Well, fucked if I know. But we'll figure it out together, like sisters should. You owe me that much.
I mean, you owe me way fucking more than that. But let's start with that one.
Elsa's eyes flitted open. Her arched back loosened, and her body fell onto the bed again. Already, the joy of her climax was fading fast, replaced instantly with the regular self-loathing that always followed.
Elsa sighed. She held up her hand in front of her face, regarding her sticky fingers with abject contempt.
You said you weren't going to do this when she was so close by, remember? But you just couldn't help yourself, it was such a good dream.
The chances were infinitesimal that she'd wake Anna – the walls were plenty thick, and she knew how to avoid making noise. That didn't stop the anxiety, of course, but that wasn't the reason she had pledged not to do it. It was the principle of the action – to be less than twelve feet away from her sister while she did…that. If Anna were to find out what she'd done, she'd be sickened, and rightfully so. She had hoped this shame would be enough to prevent her from doing it.
Well, it wasn't. And you know what happens now.
She kicked the sheets off and stepped out of bed. Moving briskly yet silently, she stepped out into the hall and entered the bathroom.
Second time I'm doing this in, what, eight hours? Well, maybe repetition will help it stick.

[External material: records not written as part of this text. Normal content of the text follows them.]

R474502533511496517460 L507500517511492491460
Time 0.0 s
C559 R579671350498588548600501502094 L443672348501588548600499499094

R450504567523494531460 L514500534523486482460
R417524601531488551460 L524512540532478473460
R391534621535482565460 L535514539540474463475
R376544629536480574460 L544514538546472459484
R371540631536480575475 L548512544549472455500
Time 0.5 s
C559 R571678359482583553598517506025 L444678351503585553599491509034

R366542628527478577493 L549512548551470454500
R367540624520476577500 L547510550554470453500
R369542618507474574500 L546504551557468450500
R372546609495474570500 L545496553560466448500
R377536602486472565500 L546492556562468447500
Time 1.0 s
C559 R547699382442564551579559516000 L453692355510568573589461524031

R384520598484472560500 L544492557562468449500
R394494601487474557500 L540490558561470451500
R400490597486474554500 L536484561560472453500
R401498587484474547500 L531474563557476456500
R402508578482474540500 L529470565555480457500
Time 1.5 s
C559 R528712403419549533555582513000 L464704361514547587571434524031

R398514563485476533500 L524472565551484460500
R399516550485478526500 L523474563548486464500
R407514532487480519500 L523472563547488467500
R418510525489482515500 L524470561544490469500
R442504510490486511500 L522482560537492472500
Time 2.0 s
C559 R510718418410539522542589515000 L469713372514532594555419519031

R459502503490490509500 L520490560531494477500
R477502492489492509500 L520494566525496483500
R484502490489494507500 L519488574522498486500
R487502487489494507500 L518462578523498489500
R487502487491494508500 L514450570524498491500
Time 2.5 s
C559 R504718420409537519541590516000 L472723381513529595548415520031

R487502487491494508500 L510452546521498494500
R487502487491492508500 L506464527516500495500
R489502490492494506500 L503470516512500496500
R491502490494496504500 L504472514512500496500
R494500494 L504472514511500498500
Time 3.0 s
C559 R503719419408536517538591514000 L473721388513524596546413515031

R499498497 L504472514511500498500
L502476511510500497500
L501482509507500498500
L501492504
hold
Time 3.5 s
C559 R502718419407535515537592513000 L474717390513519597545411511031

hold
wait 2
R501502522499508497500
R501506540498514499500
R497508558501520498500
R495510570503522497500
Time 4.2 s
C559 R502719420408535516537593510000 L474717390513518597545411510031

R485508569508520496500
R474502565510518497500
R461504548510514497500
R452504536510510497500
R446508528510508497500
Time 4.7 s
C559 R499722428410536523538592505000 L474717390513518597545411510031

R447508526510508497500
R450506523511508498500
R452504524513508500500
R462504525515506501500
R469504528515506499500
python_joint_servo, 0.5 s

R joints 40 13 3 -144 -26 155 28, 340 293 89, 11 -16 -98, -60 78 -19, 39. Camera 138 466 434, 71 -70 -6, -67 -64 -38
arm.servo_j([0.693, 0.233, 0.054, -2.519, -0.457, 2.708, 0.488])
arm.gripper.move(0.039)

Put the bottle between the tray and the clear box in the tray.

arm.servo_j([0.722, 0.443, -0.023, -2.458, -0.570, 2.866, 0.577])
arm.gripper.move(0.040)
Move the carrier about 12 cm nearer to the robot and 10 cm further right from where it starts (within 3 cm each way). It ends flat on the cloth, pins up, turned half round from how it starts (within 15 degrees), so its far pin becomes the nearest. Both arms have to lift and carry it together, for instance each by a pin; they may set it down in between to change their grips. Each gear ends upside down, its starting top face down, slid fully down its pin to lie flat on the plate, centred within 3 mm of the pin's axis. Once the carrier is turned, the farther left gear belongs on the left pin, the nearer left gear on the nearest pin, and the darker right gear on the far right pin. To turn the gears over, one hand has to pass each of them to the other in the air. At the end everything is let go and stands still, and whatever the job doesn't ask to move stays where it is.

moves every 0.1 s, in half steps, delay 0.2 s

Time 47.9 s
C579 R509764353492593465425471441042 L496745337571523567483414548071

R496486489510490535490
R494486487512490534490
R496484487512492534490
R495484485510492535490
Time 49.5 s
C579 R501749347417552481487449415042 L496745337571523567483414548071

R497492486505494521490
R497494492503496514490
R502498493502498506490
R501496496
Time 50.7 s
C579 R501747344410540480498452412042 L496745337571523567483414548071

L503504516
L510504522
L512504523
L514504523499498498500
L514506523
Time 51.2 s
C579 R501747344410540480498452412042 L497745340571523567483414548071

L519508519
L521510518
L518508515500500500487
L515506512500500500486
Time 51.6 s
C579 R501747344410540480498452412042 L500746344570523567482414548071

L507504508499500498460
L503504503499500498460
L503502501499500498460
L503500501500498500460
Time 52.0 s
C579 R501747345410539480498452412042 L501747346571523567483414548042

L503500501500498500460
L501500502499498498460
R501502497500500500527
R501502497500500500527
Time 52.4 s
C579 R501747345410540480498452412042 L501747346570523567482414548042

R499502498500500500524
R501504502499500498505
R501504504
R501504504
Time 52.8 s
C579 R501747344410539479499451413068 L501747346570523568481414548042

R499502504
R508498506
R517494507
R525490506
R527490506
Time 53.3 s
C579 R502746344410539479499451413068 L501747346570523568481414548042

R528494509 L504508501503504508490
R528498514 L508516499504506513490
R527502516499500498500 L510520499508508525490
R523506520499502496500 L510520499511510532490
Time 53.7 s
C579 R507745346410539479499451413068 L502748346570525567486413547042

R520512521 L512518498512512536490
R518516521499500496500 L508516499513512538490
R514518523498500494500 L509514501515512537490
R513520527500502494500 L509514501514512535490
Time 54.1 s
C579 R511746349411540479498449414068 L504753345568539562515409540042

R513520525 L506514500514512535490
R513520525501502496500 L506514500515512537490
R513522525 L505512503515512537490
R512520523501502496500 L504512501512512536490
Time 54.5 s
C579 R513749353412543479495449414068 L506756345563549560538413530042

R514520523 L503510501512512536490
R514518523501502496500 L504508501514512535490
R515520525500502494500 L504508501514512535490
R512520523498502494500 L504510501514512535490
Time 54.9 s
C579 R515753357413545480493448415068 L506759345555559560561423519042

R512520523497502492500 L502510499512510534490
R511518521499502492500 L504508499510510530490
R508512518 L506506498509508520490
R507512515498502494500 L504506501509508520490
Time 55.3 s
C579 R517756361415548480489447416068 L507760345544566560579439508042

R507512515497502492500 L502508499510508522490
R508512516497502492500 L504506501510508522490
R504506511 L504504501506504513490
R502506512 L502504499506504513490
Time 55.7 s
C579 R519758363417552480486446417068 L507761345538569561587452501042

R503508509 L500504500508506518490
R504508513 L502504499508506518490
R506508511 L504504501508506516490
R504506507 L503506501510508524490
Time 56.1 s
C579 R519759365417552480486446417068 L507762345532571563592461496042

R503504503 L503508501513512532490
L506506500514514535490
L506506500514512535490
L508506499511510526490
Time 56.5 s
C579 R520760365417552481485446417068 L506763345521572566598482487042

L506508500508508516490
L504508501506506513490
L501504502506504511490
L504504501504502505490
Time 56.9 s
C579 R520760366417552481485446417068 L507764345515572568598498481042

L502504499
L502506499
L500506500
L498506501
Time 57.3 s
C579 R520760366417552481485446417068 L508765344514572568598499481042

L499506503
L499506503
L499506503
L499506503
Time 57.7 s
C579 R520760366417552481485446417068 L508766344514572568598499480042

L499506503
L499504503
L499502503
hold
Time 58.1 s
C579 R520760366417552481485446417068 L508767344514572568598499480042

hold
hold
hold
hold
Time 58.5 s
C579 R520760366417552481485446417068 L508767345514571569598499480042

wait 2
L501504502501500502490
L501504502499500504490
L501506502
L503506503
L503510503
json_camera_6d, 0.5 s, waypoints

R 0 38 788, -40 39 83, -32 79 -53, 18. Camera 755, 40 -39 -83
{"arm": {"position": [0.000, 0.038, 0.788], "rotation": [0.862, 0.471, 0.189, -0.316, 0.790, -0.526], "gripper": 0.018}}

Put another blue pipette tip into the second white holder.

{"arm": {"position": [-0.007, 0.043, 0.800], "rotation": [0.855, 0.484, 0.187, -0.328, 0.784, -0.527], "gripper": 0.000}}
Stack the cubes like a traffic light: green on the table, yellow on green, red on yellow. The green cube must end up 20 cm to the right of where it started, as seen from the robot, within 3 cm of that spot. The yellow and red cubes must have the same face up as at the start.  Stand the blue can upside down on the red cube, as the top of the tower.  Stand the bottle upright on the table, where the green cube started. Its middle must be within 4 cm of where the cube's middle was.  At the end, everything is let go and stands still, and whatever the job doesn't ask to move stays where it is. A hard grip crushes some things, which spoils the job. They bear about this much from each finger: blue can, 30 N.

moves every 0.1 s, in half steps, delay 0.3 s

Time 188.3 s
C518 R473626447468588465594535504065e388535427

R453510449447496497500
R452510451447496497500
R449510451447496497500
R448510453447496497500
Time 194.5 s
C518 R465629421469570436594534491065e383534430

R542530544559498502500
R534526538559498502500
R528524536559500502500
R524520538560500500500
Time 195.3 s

She had known being in the same house as Anna again would intensify her feelings, but it had spiraled out of her control far faster than she expected. To see her face every day, to be in close contact with her dear sister and experience her wonderful personality, that was accelerating her feelings far faster than she could quash them. Which meant it was her responsibility to correct it. Manually.
She shed her sweaty pajamas, which she'd of course be putting right back on after she was done. To actually get clean because of her actions tonight would be, for lack of a better word, off-message. Stepping into the shower, she felt her body tense up in anticipation of what she knew was coming.
Good. If I can train my body to associate those thoughts with this, there may be hope yet.
She looked directly up at the shower head. Then she reached out, grabbed the cold water handle, and turned it as far as it would go.